Она намыливалась душистым мылом с запахом сандала и чего-то дорогого, неуловимого, терла кожу щеткой до красноты, пока не почувствовала легкую боль. Это была хорошая боль. Боль очищения. Боль, напоминавшая, что она еще жива. Она смыла с себя запах гнилого причала, страх перед Марселем, унижение собственной слабости перед Ребеккой. Но стыд… стыд за то, как она выглядела, за то, что *допустила* такое падение, за слезы на плече Майклсон – этот стыд не смывался. Он въелся глубже грязи.
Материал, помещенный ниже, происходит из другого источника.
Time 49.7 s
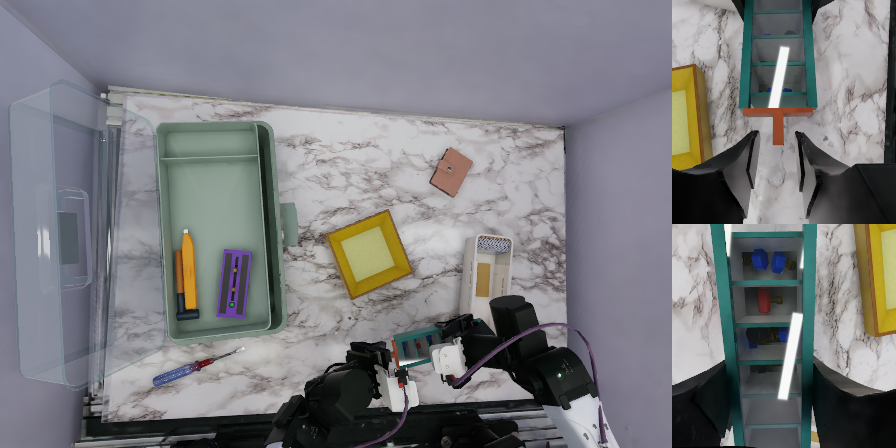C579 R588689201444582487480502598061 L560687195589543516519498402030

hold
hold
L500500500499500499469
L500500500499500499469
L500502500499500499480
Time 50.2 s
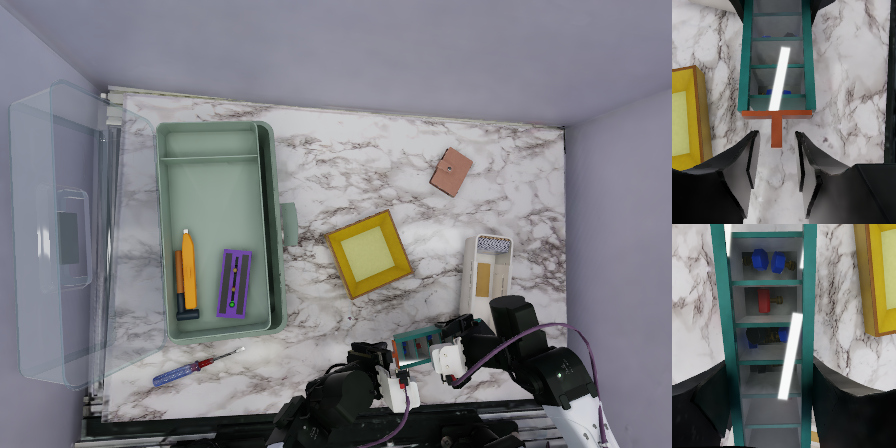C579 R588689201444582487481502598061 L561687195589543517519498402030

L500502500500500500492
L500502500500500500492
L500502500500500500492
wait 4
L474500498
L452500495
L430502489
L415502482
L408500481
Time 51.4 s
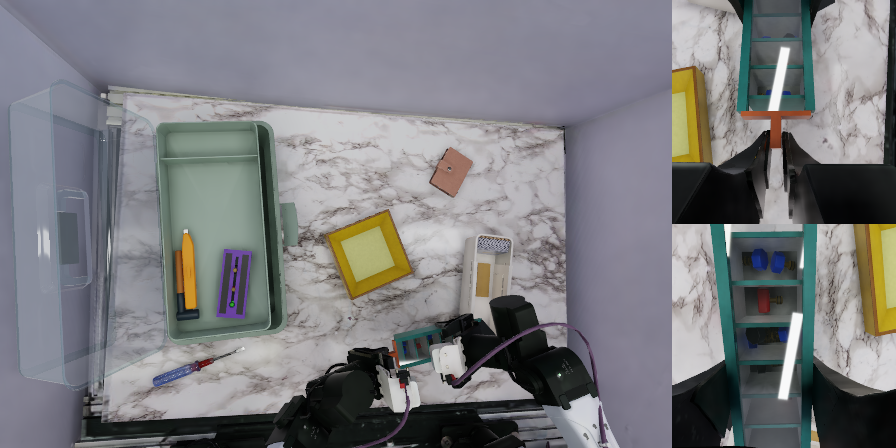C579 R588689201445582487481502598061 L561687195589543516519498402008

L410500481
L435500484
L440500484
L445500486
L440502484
Обернувшись в пушистый халат невообразимой мягкости (безупречно белый, конечно), Кэролайн вышла в спальню. На низком столике у камина, который сейчас был погашен, стоял поднос. Аромат ударил в ноздри, заставив желудок сжаться от голодного спазма, смешанного с легкой тошнотой. Там было все: сочный стейк с кровью, идеально прожаренный, тарелка с экзотическими фруктами, кусок теплого хлеба, графин с темно-красной жидкостью, которая пахла не просто кровью, а *элитной* кровью – насыщенной, чистой. И бутылка воды с ломтиком лимона.
Она съела все. Быстро, почти жадно, забыв на мгновение о манерах, о роскоши комнаты, о страхе. Голод был физическим чудовищем, заглушавшим на время все остальные эмоции. Кровь – та самая элитная – обожгла горло сладковато-металлическим теплом, разливаясь по венам живительной, почти одурманивающей силой. Она чувствовала, как слабость отступает, уступая место знакомой вампирской резвости, о которой она почти забыла. Сила возвращалась. Но вместе с ней возвращалась и острая ясность мыслей, а значит – и страх.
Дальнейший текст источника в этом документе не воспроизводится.